Hay Say will take time to download the large Docker images (~49 GB). Once it is done, you should see output like the following:
Open a web browser and go to the following URL:
http://127.0.0.1:6573/
To stop Hay Say, go to the Command Prompt that you ran "docker compose up" in earlier and type CTRL+C. It will take 10-30 seconds for Docker to gracefully shut down all of the containers. I also recommend shutting down Docker Desktop. Right click on the Whale icon in the taskbar and select "Quit Docker Desktop".
To start Hay Say again, first make sure that the Docker Engine is running. You can check for Docker Engine in the
taskbar:
If it is not running, you can start it by launching Docker Desktop.
Then, open Command Prompt and type the following command:
docker compose up
Note: When you run that command, you must be in the folder where docker-compose.yaml is located (you downloaded it
earlier when you executed the curl
command in step 3 above). If you get an error stating no configuration file provided: not found
, then cd to that directory first.
Install Docker Engine. This can be done in several ways according to preference. See https://docs.docker.com/engine/install/ubuntu. Note: By default, Docker needs to be run with superuser privileges. However, it is possible to install it in a way that lets you run it in rootless mode if you prefer (see https://docs.docker.com/engine/security/rootless/).
Open a terminal and execute the following commands:
wget https://raw.githubusercontent.com/hydrusbeta/hay_say_ui/main/docker-compose.yaml
sudo docker volume create models
sudo docker volume create audio_cache
sudo docker compose up
Hay Say will take time to download the large Docker images (~49 GB). Once it is done, you should see output like the
following:
Open a web browser and go to the following URL:
http://127.0.0.1:6573/
To stop Hay Say, go to the terminal where you ran "docker compose up" earlier and type CTRL+C. It will take 10-30 seconds for Docker to gracefully shut down all of the containers.
To start Hay Say again, open a terminal and type the following command:
sudo docker compose up
Note: When you run that command, you must be in the folder where docker-compose.yaml is located (you downloaded it
earlier when you executed the wget
command in step 2 above). If you get an error stating no configuration file provided: not found
, then cd to that directory first.
Important! Hay Say did not run well on Apple Silicon during my testing. See "A Note on MacOS" in the Recommended Hardware and Software section, above. But here are the steps in case you want to give it a try anyways.
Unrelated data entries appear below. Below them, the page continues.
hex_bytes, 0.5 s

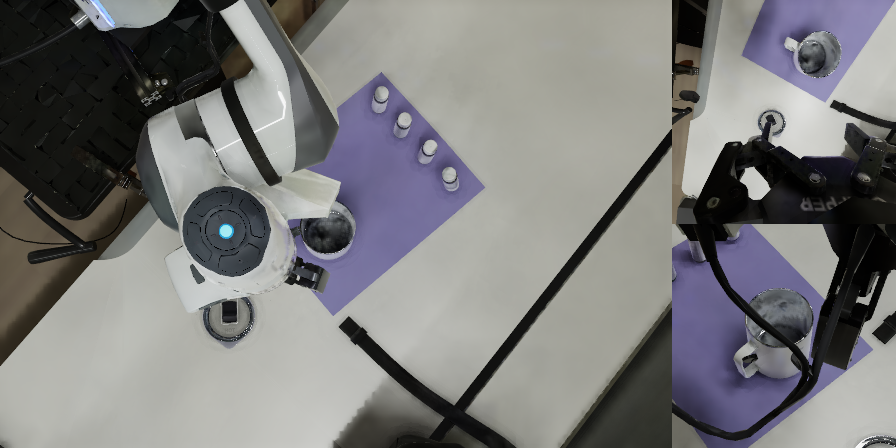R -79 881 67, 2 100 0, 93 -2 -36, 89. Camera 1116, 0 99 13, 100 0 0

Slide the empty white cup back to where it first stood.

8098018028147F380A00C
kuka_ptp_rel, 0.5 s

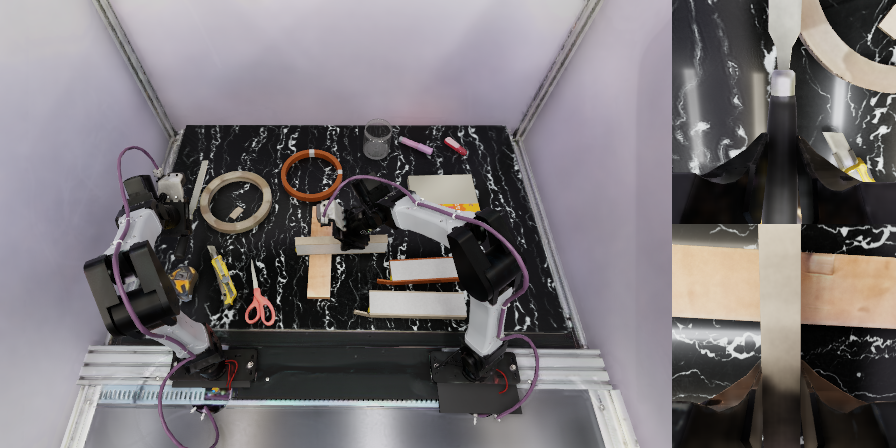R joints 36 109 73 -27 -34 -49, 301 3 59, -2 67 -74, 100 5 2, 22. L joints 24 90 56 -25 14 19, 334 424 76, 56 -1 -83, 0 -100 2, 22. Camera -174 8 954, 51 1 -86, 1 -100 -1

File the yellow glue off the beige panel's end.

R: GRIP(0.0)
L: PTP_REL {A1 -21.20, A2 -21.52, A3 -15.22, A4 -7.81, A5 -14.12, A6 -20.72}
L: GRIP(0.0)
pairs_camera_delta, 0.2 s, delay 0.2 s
curl --output docker-compose.yaml https://raw.githubusercontent.com/hydrusbeta/hay_say_ui/main/docker-compose.yaml
docker volume create models
docker volume create audio_cache
docker compose up
Hay Say will take time to download the large Docker images (~49 GB). Once it is done, you should see output like the following:
Open a web browser and go to the following URL:
http://127.0.0.1:6573/
To stop Hay Say, go to the Terminal where you ran "docker compose up" earlier and type CTRL+C. It will take 10-30 seconds for Docker to gracefully shut down all of the containers. I also recommend shutting down Docker Desktop. Right click on the Whale icon in the taskbar and select "Quit Docker Desktop".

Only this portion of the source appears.